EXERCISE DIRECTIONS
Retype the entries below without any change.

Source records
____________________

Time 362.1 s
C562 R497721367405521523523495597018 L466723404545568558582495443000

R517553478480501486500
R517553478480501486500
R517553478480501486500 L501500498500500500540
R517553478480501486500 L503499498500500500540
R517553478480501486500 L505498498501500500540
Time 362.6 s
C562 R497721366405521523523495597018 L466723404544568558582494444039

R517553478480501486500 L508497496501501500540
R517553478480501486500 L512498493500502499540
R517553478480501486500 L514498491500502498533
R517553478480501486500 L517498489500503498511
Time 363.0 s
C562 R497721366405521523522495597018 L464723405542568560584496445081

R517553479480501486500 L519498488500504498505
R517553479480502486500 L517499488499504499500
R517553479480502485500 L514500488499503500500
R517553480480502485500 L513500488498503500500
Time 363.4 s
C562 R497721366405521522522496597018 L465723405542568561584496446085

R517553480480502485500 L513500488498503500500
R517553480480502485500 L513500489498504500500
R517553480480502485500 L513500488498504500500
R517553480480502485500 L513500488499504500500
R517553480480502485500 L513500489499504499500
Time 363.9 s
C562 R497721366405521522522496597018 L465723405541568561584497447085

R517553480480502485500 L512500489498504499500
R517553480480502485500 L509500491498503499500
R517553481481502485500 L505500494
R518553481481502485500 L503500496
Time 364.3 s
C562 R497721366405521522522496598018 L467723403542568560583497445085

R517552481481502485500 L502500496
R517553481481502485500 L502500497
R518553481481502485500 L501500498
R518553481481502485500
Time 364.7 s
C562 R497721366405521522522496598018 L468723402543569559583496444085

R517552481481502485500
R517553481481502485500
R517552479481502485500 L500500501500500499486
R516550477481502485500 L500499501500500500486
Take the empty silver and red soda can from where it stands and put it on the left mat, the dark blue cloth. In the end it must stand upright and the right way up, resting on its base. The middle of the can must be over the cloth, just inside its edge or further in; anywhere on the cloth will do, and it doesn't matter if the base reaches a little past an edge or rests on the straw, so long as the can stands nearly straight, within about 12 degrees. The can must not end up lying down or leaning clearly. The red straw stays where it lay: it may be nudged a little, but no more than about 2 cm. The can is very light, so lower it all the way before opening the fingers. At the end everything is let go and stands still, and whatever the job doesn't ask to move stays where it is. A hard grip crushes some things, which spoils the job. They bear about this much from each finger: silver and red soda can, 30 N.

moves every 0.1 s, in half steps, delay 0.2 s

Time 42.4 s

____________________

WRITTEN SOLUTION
Time 362.1 s
C562 R497721367405521523523495597018 L466723404545568558582495443000

R517553478480501486500
R517553478480501486500
R517553478480501486500 L501500498500500500540
R517553478480501486500 L503499498500500500540
R517553478480501486500 L505498498501500500540
Time 362.6 s
C562 R497721366405521523523495597018 L466723404544568558582494444039

R517553478480501486500 L508497496501501500540
R517553478480501486500 L512498493500502499540
R517553478480501486500 L514498491500502498533
R517553478480501486500 L517498489500503498511
Time 363.0 s
C562 R497721366405521523522495597018 L464723405542568560584496445081

R517553479480501486500 L519498488500504498505
R517553479480502486500 L517499488499504499500
R517553479480502485500 L514500488499503500500
R517553480480502485500 L513500488498503500500
Time 363.4 s
C562 R497721366405521522522496597018 L465723405542568561584496446085

R517553480480502485500 L513500488498503500500
R517553480480502485500 L513500489498504500500
R517553480480502485500 L513500488498504500500
R517553480480502485500 L513500488499504500500
R517553480480502485500 L513500489499504499500
Time 363.9 s
C562 R497721366405521522522496597018 L465723405541568561584497447085

R517553480480502485500 L512500489498504499500
R517553480480502485500 L509500491498503499500
R517553481481502485500 L505500494
R518553481481502485500 L503500496
Time 364.3 s
C562 R497721366405521522522496598018 L467723403542568560583497445085

R517552481481502485500 L502500496
R517553481481502485500 L502500497
R518553481481502485500 L501500498
R518553481481502485500
Time 364.7 s
C562 R497721366405521522522496598018 L468723402543569559583496444085

R517552481481502485500
R517553481481502485500
R517552479481502485500 L500500501500500499486
R516550477481502485500 L500499501500500500486
Take the empty silver and red soda can from where it stands and put it on the left mat, the dark blue cloth. In the end it must stand upright and the right way up, resting on its base. The middle of the can must be over the cloth, just inside its edge or further in; anywhere on the cloth will do, and it doesn't matter if the base reaches a little past an edge or rests on the straw, so long as the can stands nearly straight, within about 12 degrees. The can must not end up lying down or leaning clearly. The red straw stays where it lay: it may be nudged a little, but no more than about 2 cm. The can is very light, so lower it all the way before opening the fingers. At the end everything is let go and stands still, and whatever the job doesn't ask to move stays where it is. A hard grip crushes some things, which spoils the job. They bear about this much from each finger: silver and red soda can, 30 N.

moves every 0.1 s, in half steps, delay 0.2 s

Time 42.4 s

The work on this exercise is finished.